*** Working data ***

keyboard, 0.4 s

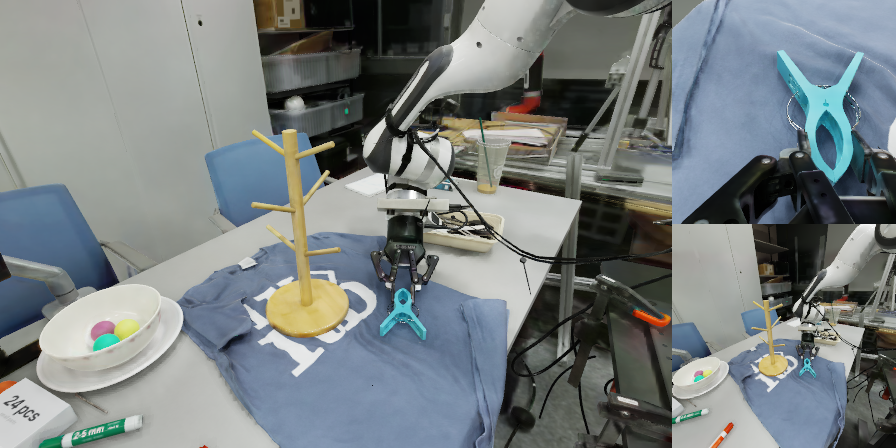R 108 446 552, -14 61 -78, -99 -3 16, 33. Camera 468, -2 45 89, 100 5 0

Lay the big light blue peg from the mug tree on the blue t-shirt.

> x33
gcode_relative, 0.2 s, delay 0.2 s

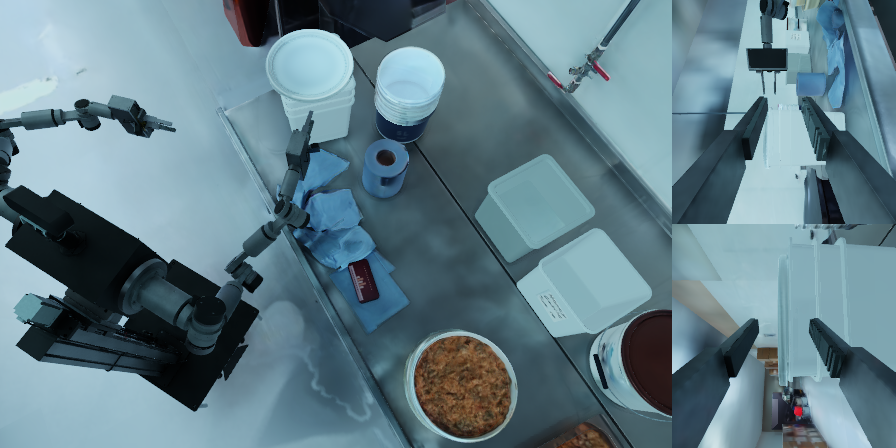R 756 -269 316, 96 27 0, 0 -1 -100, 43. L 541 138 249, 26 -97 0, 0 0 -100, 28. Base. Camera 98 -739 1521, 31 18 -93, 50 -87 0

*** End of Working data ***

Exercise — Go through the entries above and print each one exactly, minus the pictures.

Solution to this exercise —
keyboard, 0.4 s

R 108 446 552, -14 61 -78, -99 -3 16, 33. Camera 468, -2 45 89, 100 5 0

Lay the big light blue peg from the mug tree on the blue t-shirt.

> x33
gcode_relative, 0.2 s, delay 0.2 s

R 756 -269 316, 96 27 0, 0 -1 -100, 43. L 541 138 249, 26 -97 0, 0 0 -100, 28. Base. Camera 98 -739 1521, 31 18 -93, 50 -87 0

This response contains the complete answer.